A very small amount (0.1 wt%) of Co(OH)2 nanoplates enhances triboelectric performance of polymers

Abstract

Hexagonal Co(OH)₂ nanoplates with a diameter of 1.28 ± 0.08 μm and a thickness of 52 ± 14 nm were prepared, showing facile generation of static electricity in a plastic container. Based on this observation, Co(OH)₂ nanoplates were incorporated into polymer matrixes such as polyvinylpyrrolidone (PVP) and polyurethane (PU). The resultant PVP–Co(OH)₂ (PVP–Co) and PU–Co(OH)₂ (PU–Co) films bearing an optimal amount (0.1 wt%) of Co(OH)₂ nanoplates showed dramatically-enhanced triboelectric performance, compared with pristine polymer films. While PVP and PU films exhibited output peak-to-peak voltages (V_p–p) of 249 and 423 V and output peak-to-peak currents (I_p–p) of 23 and 60 μA, respectively, with a pushing force of 2 kg f, the PVP–Co0.1 and PU–Co0.1 films showed V_p–p of 407 and 612 V with I_p–p of 41 and 85 μA, respectively.
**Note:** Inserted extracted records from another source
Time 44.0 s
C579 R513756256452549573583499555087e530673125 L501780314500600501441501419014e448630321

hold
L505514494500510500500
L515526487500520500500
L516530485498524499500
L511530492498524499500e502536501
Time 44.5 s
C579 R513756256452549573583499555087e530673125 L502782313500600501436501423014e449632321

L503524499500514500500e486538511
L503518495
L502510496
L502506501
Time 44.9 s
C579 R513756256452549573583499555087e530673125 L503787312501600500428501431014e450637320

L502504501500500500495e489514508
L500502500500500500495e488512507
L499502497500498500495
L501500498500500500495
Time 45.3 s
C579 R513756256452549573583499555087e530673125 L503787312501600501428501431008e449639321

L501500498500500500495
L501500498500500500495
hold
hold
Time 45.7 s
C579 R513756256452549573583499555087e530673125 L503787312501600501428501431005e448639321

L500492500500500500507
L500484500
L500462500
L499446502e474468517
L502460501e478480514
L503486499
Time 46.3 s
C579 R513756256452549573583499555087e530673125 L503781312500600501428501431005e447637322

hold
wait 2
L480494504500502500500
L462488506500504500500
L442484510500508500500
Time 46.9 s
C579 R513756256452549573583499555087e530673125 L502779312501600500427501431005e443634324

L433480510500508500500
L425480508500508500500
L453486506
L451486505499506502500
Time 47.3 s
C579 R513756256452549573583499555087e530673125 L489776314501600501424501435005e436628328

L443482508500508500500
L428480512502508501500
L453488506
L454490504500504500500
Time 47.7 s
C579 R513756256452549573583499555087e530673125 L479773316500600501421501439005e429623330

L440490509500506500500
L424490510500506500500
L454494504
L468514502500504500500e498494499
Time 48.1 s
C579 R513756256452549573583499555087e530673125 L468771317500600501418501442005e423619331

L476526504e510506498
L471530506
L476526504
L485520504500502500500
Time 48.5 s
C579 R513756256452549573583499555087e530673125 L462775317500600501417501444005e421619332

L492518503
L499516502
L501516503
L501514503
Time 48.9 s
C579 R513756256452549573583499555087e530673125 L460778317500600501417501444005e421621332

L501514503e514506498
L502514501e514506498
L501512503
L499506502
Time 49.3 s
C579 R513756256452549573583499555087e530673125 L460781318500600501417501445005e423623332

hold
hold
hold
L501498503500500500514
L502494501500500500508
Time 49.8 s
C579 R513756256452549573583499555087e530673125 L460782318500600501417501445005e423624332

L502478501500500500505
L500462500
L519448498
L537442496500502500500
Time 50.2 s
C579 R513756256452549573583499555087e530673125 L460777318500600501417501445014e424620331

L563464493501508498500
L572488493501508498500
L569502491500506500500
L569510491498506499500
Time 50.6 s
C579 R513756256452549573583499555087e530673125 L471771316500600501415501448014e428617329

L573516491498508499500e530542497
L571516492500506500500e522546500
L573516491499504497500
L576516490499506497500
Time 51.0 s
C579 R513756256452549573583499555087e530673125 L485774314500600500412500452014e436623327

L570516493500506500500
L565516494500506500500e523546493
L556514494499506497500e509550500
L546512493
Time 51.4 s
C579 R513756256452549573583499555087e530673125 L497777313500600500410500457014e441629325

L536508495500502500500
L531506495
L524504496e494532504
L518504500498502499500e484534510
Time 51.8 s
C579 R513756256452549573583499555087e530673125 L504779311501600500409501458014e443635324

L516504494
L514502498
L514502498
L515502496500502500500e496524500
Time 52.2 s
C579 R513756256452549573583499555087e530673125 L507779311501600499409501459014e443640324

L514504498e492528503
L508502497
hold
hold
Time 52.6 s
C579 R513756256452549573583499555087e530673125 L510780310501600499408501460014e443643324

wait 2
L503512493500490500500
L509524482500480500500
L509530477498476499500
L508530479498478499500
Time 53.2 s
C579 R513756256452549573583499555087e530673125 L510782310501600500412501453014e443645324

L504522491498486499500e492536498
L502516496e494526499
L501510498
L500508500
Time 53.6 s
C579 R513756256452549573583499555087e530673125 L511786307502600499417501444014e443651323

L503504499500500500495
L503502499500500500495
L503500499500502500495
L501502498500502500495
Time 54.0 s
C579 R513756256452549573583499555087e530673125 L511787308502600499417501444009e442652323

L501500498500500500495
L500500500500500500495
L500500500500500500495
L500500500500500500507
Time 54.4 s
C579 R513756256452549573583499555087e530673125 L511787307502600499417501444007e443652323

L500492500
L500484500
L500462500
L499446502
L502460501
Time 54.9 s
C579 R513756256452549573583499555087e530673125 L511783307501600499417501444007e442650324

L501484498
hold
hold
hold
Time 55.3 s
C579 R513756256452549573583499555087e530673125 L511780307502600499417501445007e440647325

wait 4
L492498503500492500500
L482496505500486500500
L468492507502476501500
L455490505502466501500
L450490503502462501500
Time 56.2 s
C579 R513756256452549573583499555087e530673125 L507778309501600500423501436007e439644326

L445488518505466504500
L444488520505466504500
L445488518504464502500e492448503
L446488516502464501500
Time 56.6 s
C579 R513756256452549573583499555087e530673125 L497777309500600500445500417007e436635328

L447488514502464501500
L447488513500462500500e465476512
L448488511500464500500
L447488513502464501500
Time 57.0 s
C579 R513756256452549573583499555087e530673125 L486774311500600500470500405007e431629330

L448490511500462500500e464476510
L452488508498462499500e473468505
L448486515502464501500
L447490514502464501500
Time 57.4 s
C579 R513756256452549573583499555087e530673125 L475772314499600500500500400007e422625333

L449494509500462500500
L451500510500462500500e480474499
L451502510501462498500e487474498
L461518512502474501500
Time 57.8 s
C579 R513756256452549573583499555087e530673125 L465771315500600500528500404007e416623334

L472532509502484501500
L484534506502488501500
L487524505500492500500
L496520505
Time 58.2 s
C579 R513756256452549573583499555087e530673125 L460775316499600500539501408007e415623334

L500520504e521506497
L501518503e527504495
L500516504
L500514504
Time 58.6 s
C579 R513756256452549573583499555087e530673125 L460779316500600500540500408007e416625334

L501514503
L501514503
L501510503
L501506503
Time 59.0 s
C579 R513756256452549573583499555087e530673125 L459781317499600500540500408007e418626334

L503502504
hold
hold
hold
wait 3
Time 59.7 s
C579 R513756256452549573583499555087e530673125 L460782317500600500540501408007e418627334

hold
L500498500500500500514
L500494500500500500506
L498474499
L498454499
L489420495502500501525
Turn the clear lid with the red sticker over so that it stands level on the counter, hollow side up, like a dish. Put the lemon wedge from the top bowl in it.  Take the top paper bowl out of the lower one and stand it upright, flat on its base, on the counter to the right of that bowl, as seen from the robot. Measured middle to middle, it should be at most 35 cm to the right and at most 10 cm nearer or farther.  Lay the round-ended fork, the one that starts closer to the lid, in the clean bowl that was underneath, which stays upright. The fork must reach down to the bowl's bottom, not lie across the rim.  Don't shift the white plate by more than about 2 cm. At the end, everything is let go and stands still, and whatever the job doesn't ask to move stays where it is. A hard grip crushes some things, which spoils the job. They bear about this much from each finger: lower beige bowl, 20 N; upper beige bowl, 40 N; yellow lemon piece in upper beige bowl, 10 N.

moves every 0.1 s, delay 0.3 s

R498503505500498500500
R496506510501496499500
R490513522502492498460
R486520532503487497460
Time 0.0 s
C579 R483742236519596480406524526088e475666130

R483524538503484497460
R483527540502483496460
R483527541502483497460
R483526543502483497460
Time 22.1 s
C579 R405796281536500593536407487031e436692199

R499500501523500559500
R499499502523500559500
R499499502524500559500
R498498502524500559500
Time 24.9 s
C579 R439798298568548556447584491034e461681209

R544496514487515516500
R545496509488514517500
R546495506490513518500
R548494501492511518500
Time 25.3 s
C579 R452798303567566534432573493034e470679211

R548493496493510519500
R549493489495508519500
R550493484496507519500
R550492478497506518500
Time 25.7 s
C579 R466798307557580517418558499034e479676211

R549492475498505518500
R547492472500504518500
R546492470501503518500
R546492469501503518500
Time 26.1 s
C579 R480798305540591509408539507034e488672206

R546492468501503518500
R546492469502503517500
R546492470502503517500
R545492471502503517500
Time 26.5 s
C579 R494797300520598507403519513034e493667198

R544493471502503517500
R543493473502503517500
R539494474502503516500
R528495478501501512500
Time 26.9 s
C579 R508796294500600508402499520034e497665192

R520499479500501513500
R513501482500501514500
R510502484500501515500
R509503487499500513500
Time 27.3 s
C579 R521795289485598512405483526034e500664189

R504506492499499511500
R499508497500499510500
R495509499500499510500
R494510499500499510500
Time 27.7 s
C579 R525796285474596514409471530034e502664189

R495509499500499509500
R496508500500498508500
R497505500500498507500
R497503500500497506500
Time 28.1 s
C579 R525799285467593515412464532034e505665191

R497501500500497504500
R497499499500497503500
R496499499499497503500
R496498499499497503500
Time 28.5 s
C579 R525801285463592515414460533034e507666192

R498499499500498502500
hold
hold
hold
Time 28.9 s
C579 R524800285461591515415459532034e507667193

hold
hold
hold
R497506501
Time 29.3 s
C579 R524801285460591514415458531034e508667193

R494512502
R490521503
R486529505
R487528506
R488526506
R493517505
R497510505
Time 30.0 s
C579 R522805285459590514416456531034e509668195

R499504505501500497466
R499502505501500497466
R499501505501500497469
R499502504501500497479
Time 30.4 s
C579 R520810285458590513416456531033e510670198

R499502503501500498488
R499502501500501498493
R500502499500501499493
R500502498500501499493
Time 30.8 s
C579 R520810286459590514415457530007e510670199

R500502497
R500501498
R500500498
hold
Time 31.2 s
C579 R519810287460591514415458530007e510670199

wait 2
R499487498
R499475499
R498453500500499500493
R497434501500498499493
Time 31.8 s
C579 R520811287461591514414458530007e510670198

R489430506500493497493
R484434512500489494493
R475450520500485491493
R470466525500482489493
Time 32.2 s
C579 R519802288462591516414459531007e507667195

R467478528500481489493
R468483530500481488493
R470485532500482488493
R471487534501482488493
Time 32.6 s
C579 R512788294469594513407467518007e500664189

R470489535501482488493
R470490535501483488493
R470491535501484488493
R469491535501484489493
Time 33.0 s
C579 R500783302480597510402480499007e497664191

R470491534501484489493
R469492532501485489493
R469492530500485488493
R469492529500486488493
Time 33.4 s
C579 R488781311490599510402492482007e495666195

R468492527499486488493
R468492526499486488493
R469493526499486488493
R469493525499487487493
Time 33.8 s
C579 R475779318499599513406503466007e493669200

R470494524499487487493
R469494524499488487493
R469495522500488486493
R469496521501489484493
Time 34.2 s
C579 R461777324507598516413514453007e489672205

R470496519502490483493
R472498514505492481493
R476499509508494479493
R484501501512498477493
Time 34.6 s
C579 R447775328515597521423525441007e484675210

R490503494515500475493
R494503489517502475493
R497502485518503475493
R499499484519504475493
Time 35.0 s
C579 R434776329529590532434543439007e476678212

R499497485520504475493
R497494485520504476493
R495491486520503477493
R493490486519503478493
Triboelectric devices fabricated with PVP–Co0.1 and PU–Co0.1 films showed the maximum power densities of 0.38 and 1.22 mW cm⁻², respectively, and worked as power sources to charge a capacitor and to operate LEDs and a calculator. We suggest that the enhanced triboelectric performance of PVP–Co0.1 and PU–Co0.1 is attributable to the facile oxidation of Co²⁺ to Co³⁺ in Co(OH)₂ nanoplates.